When a sports team does bad but has enough talent to win, management fires the coach. Performance is a function of knowledge and execution. Look at the performance of real estate investors – especially over the past five years, and it becomes abundantly clear that the authors of books, seminars and courses we see advertised are factors that really helped to magnify our modern day real estate catastrophe. Investors tried to practice what many mainstream books and courses teach, but their overall performance was horrific. That’s because the wealth authors set them up for failure by selling a glamorous dream rather than sound investment education materials. Scores of excited and willing investors spent thousands on glamorous books and courses…all to lose out. Would these investors have failed if they received the right information and executed accordingly? Absolutely not.

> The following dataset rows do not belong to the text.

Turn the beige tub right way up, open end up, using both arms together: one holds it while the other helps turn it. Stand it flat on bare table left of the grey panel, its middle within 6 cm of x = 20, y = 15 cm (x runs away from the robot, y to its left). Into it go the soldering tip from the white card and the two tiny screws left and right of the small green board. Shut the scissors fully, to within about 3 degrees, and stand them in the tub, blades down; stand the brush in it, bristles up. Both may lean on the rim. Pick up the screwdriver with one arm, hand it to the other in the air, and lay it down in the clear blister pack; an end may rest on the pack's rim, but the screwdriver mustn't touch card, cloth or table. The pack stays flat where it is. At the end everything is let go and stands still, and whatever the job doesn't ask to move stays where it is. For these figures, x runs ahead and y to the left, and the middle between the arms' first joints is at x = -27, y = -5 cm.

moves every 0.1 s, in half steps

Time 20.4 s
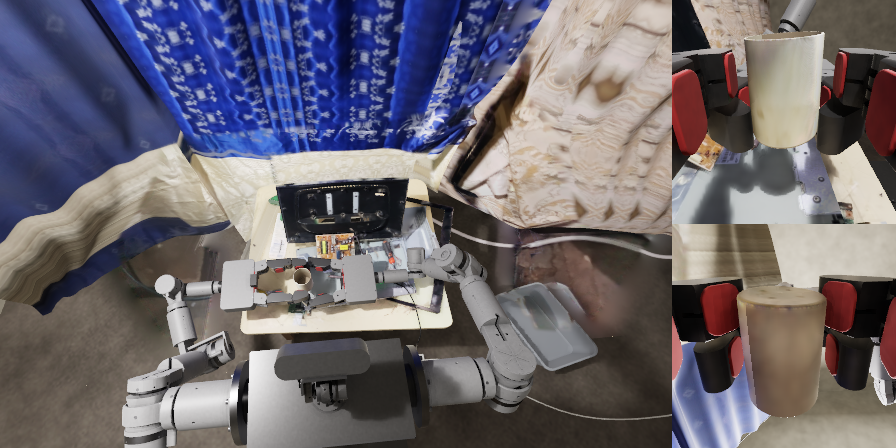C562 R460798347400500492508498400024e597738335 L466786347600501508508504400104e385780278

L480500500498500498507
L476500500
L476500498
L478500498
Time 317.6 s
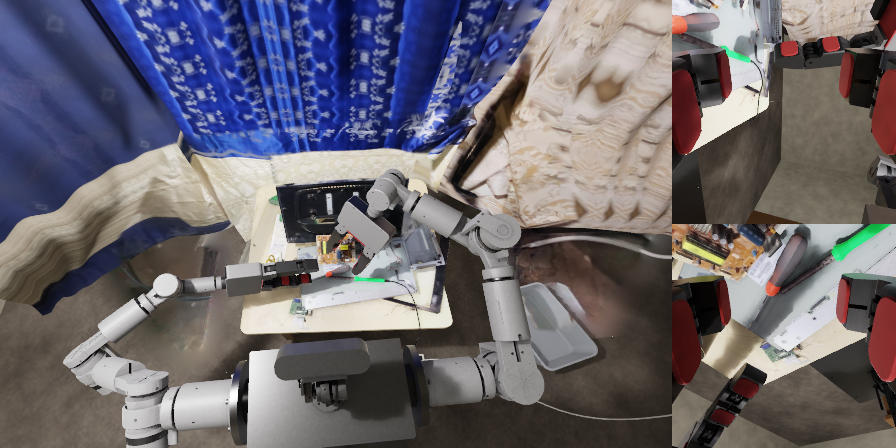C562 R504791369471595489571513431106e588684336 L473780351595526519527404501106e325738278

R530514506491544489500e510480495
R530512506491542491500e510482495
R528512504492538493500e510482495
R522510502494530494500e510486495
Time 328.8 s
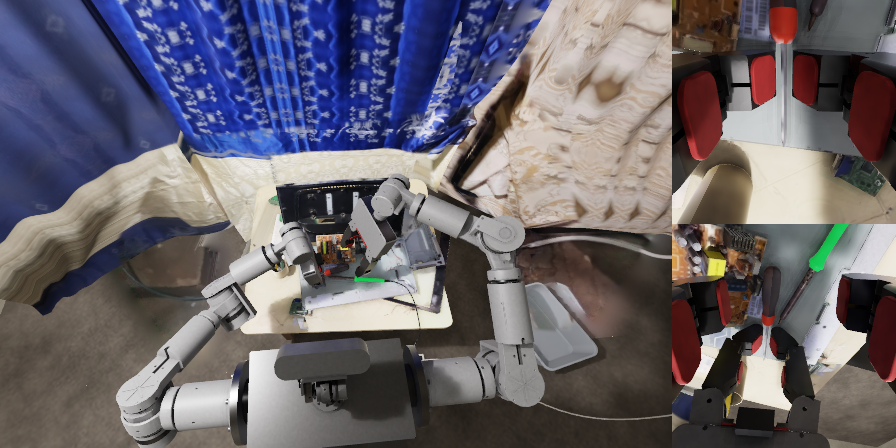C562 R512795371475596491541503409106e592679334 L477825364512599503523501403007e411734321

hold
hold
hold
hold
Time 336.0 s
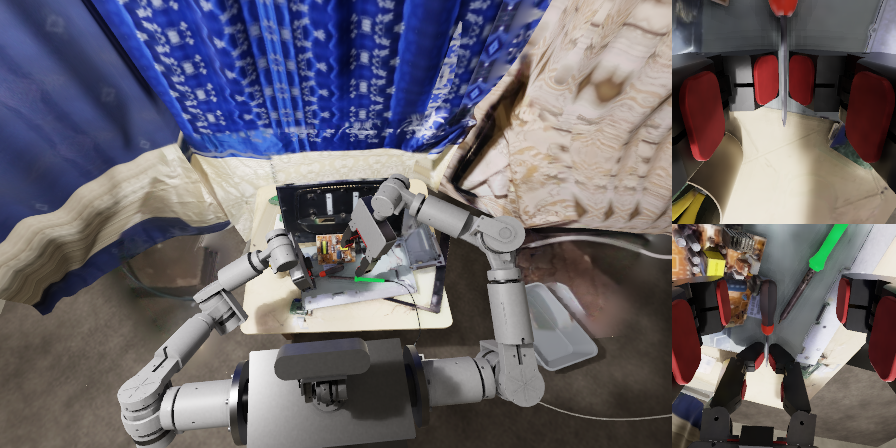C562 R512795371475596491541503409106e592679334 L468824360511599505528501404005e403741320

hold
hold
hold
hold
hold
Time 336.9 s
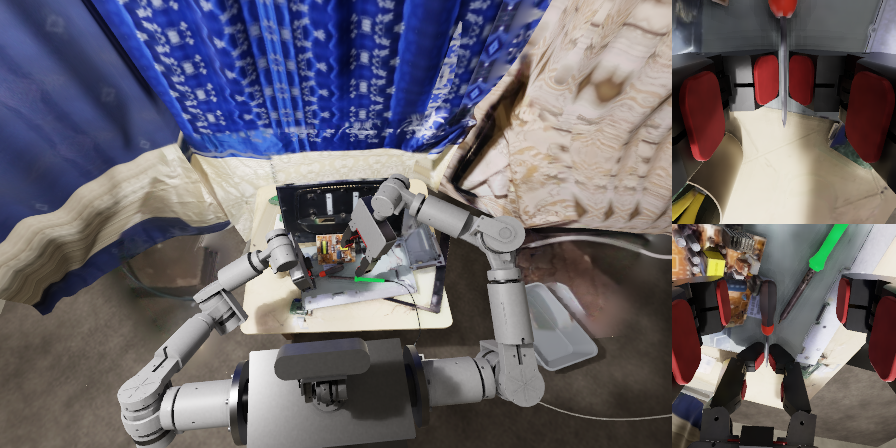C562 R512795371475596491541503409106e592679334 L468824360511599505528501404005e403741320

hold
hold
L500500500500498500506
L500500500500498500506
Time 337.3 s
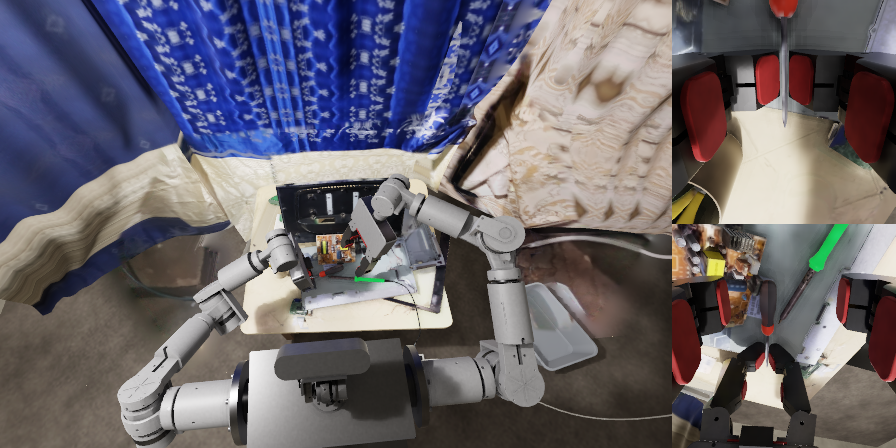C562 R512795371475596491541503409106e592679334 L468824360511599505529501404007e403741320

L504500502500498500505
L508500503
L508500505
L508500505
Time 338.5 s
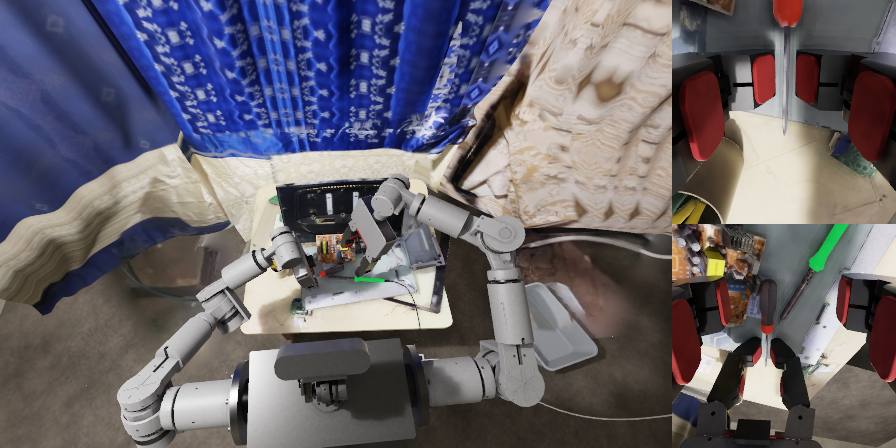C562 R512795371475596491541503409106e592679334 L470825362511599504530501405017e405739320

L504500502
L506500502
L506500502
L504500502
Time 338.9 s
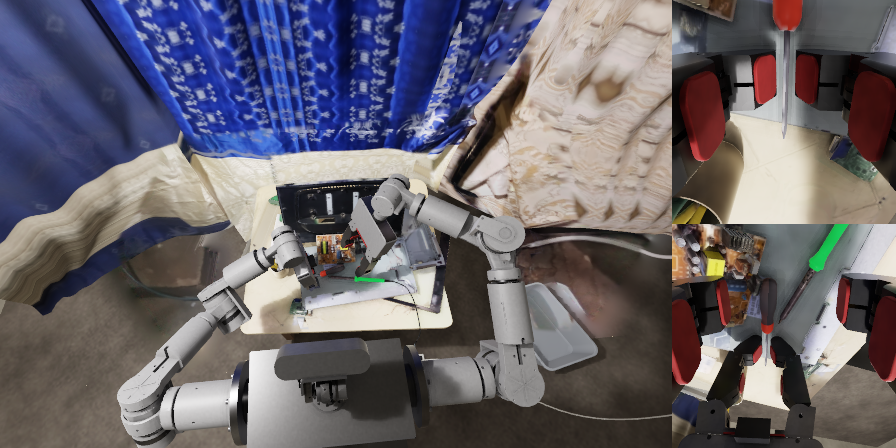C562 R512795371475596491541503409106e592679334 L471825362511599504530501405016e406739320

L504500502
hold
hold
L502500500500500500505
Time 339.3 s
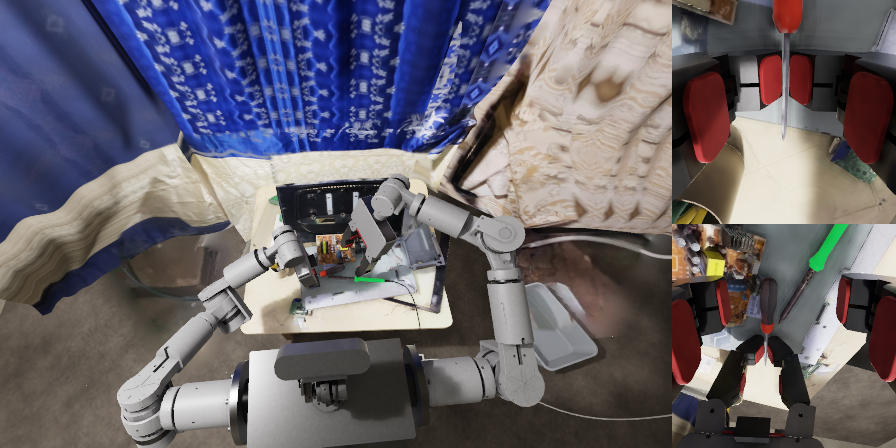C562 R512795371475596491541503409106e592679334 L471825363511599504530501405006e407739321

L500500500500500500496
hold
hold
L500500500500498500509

To evaluate the backgrounds of many of the most popular real estate authors, go to: www.johntreed.com


Comments (7)

  1. Thank you all for your responses; they motivate me to keep writing. Please suggest topics for me to touch on as my magazine - InvestorDirector.com is all about serving you, our readers. Don;t forget to set up a free subscription with us at www.InvestorDirector.com. Thank you BiggerPockets for bringing us all together to share excellent ideas!!


  2. I agree there is no defining book or secret seminar that makes someone a millionaire Real Estate Investor. There is no substitute for hard work, experience, and continuous education.


  3. You are definitely right on this one. Especially with #1 "Most real estate books and courses are written to motivate the reader". Sometime we need that motivation and insight, but we still have to take action and learn from our mistakes and the mistakes of others. Building a business of any type, including real estate, takes time and continuous effort and sometimes this simple message gets "lost in translation" as the "Guru" creates his latest and greatest course.


  4. I think your first point is the most important for those starting out. Books and courses are designed to motivate you, not solve everything for you. If you get in the practice of applying those techniques, you can evolve with the market.


  5. You said it all!


  6. People can definitely get rich doing real estate, but the idea that it can be done quickly is often oversold. Under the right circumstances it can be possible to do it quickly, but the average person is not likely to make this happen. I have found a lot of books to be very general as well with little real meat and like you said outdated.


  7. Solid post! Most people discount the leverage factor COMPLETELY when they build a portfolio of property. This is further influence by board games like Cash Flow, which completely ignore leverage. People also don't understand the true costs of owning property because they feed themselves strictly information from the guru books and courses. Try diversifying some if you want to be fully educated! Fortunately I was clever enough to diversify what I read and that kept me out of a lot of trouble in this recent depression. If I read just from the sources you cite in this post I would probably be severely overleveraged!